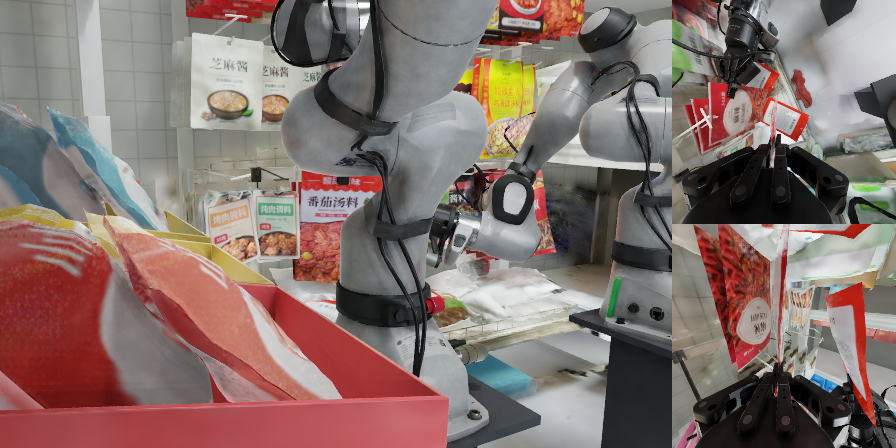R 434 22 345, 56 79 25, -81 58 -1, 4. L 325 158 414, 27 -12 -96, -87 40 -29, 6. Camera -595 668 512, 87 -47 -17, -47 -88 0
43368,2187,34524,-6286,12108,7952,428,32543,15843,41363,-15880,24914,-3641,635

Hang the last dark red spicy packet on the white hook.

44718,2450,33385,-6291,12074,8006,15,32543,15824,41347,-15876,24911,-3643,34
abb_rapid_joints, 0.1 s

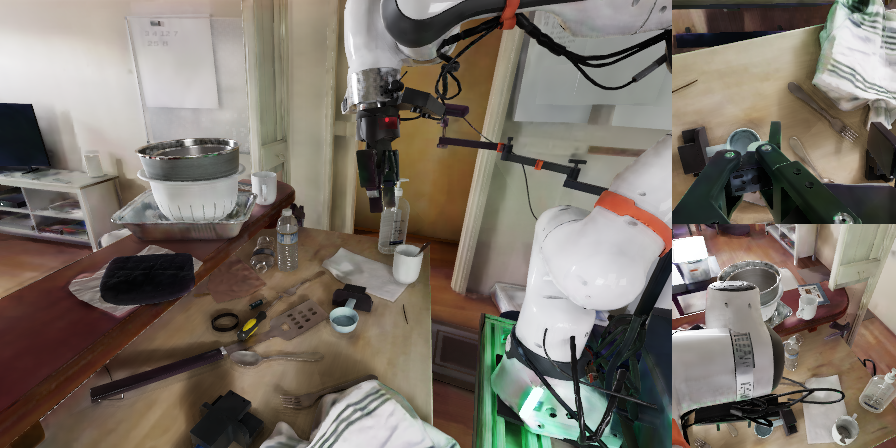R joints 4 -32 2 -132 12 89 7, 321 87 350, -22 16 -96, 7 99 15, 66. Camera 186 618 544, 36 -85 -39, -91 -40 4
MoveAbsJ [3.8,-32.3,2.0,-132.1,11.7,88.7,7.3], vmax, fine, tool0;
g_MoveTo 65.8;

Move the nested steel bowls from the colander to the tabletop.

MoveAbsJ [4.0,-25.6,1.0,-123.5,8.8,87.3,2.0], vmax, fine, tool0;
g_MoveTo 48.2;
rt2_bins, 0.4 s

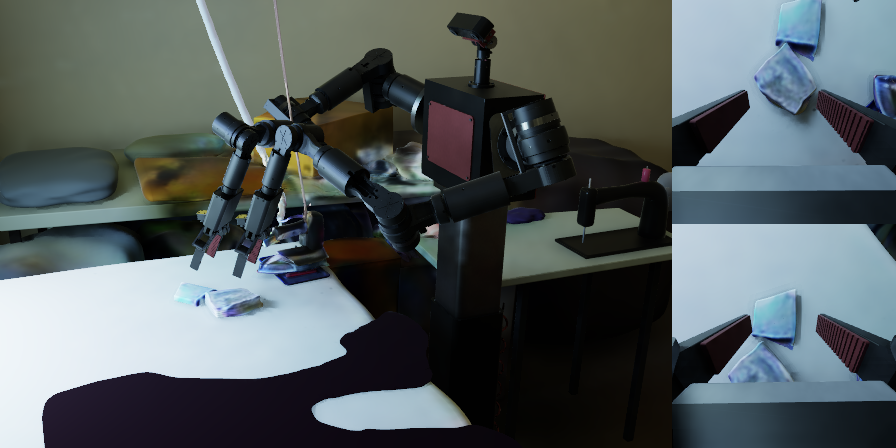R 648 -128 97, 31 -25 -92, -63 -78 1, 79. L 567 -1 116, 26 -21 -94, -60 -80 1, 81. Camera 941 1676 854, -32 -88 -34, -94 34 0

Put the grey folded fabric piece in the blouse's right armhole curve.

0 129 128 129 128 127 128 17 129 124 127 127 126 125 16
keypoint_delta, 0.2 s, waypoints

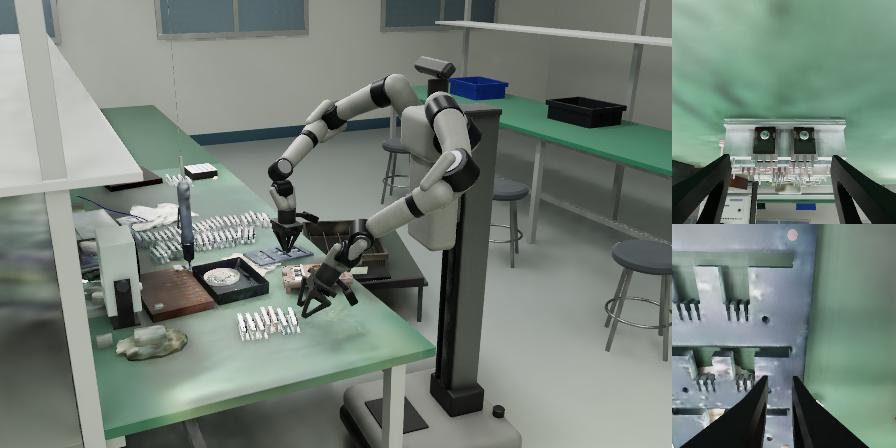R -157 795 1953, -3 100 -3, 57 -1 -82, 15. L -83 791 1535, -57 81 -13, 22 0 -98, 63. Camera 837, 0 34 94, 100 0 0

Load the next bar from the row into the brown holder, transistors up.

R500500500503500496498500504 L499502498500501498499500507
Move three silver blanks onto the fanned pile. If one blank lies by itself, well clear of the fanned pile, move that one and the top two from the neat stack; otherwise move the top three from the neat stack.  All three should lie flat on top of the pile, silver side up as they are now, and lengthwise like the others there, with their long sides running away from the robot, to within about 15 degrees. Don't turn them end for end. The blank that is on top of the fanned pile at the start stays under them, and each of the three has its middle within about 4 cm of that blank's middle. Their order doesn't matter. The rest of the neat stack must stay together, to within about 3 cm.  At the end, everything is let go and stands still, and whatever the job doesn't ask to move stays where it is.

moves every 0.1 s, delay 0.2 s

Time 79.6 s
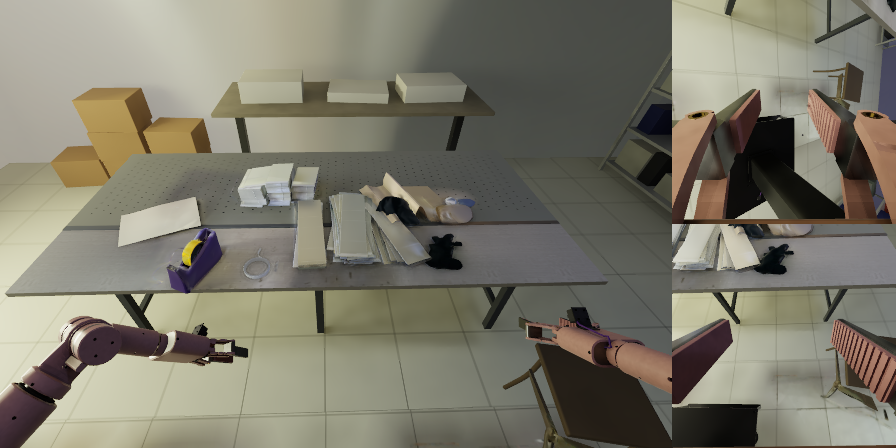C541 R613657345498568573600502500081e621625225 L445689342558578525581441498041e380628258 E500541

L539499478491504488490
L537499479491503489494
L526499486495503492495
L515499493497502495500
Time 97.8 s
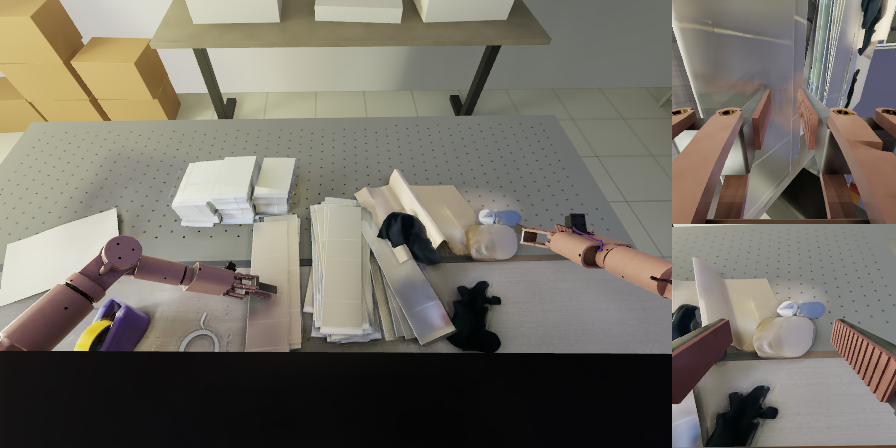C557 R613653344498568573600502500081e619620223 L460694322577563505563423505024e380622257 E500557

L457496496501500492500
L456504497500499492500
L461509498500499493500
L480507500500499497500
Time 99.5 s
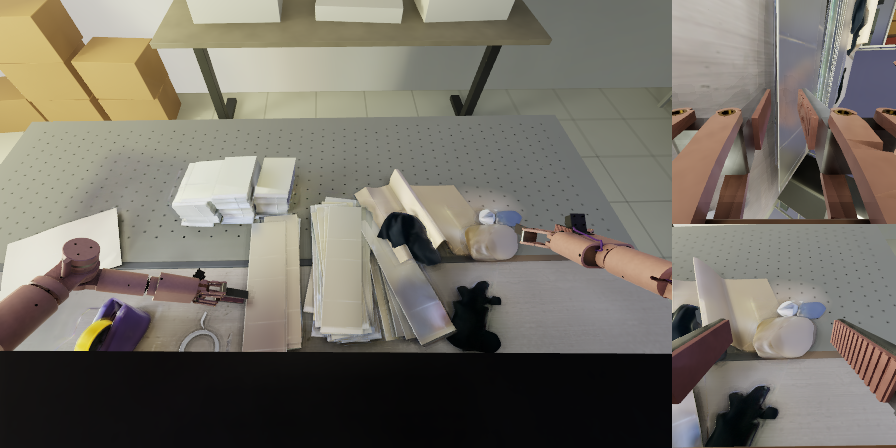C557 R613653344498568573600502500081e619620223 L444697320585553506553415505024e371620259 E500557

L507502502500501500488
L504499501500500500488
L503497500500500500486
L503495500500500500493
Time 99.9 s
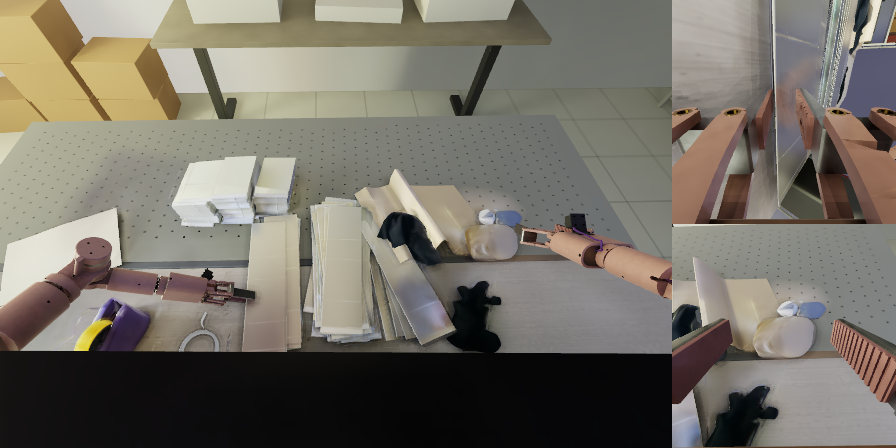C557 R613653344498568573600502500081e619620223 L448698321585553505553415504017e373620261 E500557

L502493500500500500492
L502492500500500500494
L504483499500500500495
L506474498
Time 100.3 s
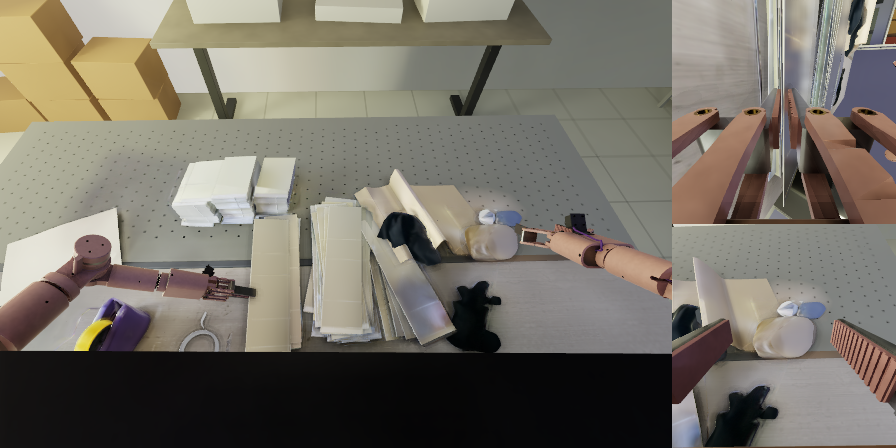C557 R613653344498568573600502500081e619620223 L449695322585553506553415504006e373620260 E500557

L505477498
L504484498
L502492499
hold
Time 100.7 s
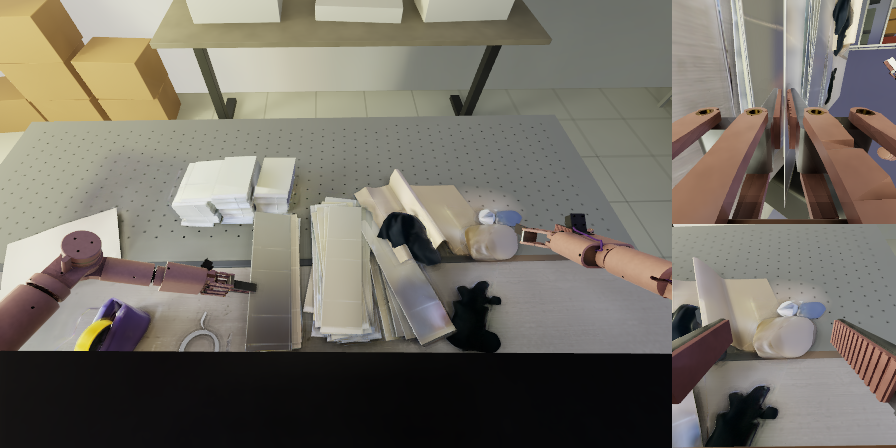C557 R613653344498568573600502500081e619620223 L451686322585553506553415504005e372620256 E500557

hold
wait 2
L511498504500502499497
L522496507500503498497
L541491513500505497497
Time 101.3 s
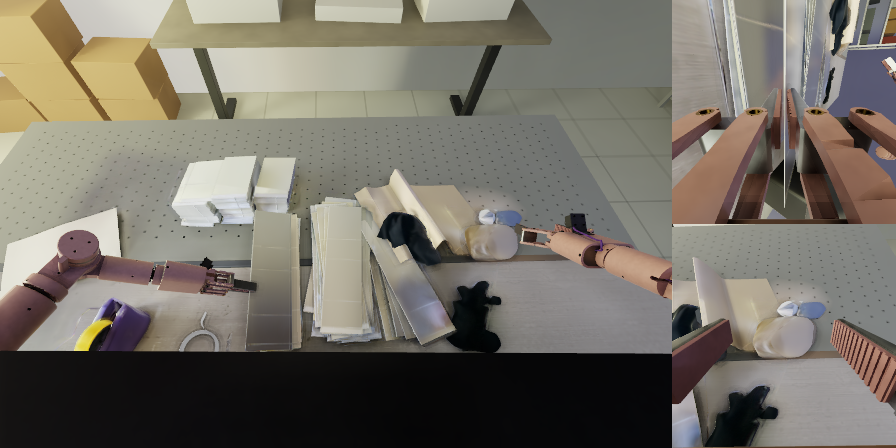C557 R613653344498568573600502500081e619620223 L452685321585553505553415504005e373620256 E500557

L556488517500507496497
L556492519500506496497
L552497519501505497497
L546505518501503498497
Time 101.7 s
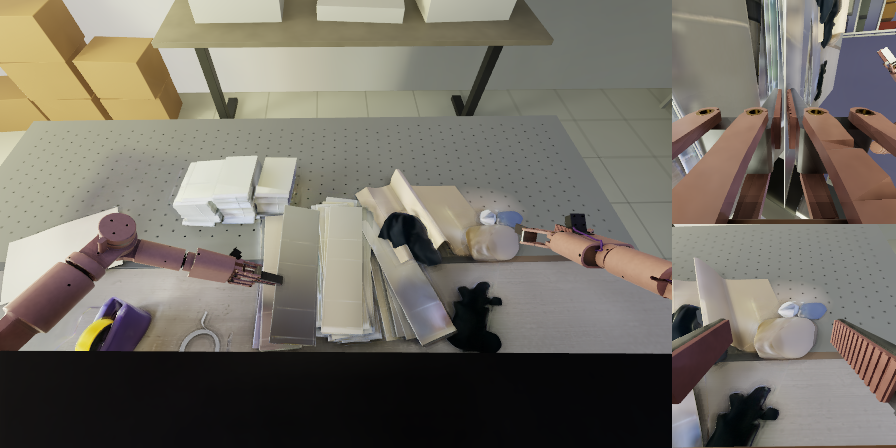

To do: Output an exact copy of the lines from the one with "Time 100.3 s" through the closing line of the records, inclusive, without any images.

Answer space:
Time 100.3 s
C557 R613653344498568573600502500081e619620223 L449695322585553506553415504006e373620260 E500557

L505477498
L504484498
L502492499
hold
Time 100.7 s
C557 R613653344498568573600502500081e619620223 L451686322585553506553415504005e372620256 E500557

hold
wait 2
L511498504500502499497
L522496507500503498497
L541491513500505497497
Time 101.3 s
C557 R613653344498568573600502500081e619620223 L452685321585553505553415504005e373620256 E500557

L556488517500507496497
L556492519500506496497
L552497519501505497497
L546505518501503498497
Time 101.7 s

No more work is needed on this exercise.